Vote for Madison (Strongest Town Contest)
My last plea as West Allis' mayor, teachers, and students vote.
The most important thing you can do, more important than reading this, is vote in the Strongest Town Contest.
On Monday I had the honor of joining West Allis’ reps for the Strongest Town Contest Championship Stream. It was a live stream where Norm from Strong Towns asked us questions about why we nominated our cities, what makes us “strong”, and why voters should consider us when casting a vote.
I’m honored to be at this stage at all. Strong Towns Madison (our local conversation) meets on the first Saturday of the month and I get to celebrate with everyone this weekend1 that we made it to the final round! As much as I’ve become a recognizable face for this campaign2, most of our story is born from hard work other than my own. Sure, I’ll commit to saving a meeting space every month. Go to a Common Council meeting in support of by-right duplexes. Sit in a car taking down speeds of drivers for two hours. But it was our other members who did the same things and more that made this year’s nomination so meaningful. Our members pushed our engineering staff over months and years to adapt a trial-mindset to traffic infrastructure. They biked 12 foot barriers to a parking spot to ensure we could host a Park(ing) Day. They made a public comment statement of 53-0 (support/oppose) for incremental housing reform. Win or lose, we have a championship resume, which is what I hope Madison can strive for each and every year.
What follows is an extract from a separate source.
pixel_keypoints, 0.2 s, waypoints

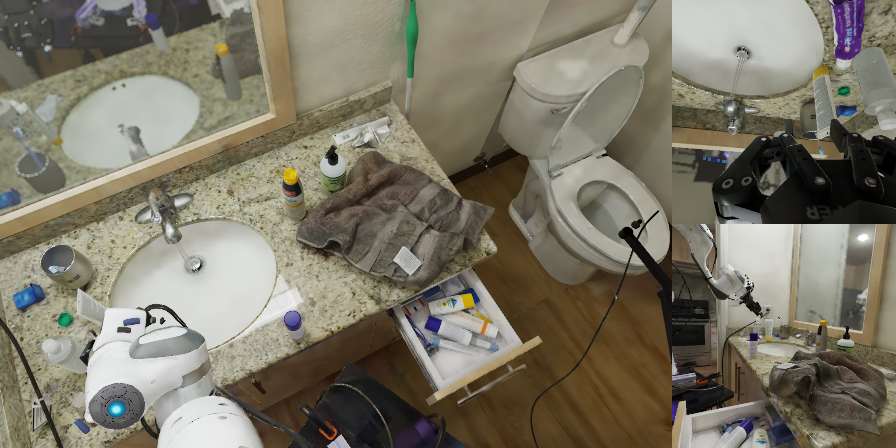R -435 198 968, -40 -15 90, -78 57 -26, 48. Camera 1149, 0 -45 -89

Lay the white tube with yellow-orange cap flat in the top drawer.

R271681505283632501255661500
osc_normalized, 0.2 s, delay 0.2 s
I’m ecstatic that four Midwest cities made into the Final Four. It was cool to see people rallying around our culture and I hope it leads to a National Gathering in Wisconsin.
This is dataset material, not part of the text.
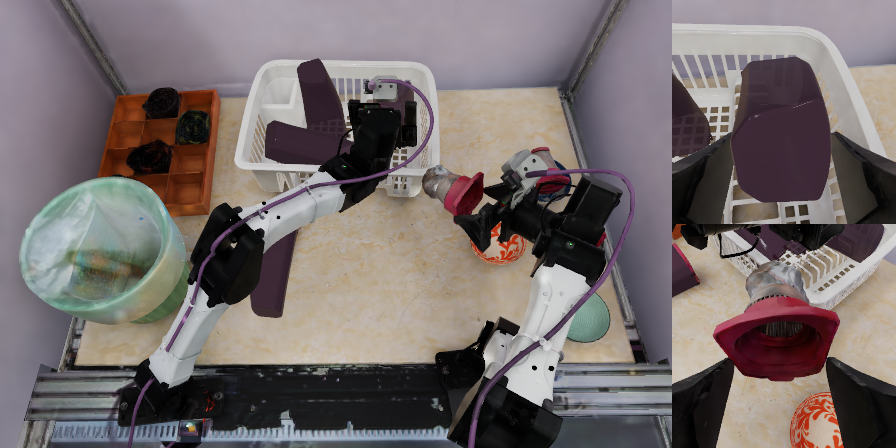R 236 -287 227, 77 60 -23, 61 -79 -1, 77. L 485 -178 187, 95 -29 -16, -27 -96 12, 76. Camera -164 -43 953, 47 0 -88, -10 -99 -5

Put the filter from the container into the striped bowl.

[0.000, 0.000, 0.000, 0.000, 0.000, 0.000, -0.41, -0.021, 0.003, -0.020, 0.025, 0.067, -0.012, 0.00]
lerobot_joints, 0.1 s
But I’ll be honest, I’m nervous. When I logged on to our Zoom call, I met West Allis’ nominators for the first time. “Mayor Dan Devine” was the name of their Zoom account. I was introduced to the mayor and to the nominator, who is also a West Allis city planner, Emily Wagner.
I’m excited to see city officials contend for the Strongest Town title. We wouldn’t be here without Madison officials aligning with the Strong Towns ethos. Politics is interesting to me, but it’s also an impossible challenge that I don’t foresee myself getting into because there are so many balancing acts at play. As much as I think Strong Towns gets things right, I’ve met many people who don’t agree. Those people vote in the same elections I do. I can push as hard as I want as a citizen, knowing that if I fail, I’ve failed only to convince officials and fellow citizens that my ideas are good and no blame can be passed on to me for not implementing them. When decision makers clearly announce how they intend to govern, it opens themselves up as a target. I sincerely hope Dan and Emily don’t receive backlash for nominating and pushing West Allis forward as a Strong Town. West Allis’ story can be seen in so many distressed, rust-belt cities and it takes courage to try something different. If it doesn’t work, people blame you, and that seems miserable.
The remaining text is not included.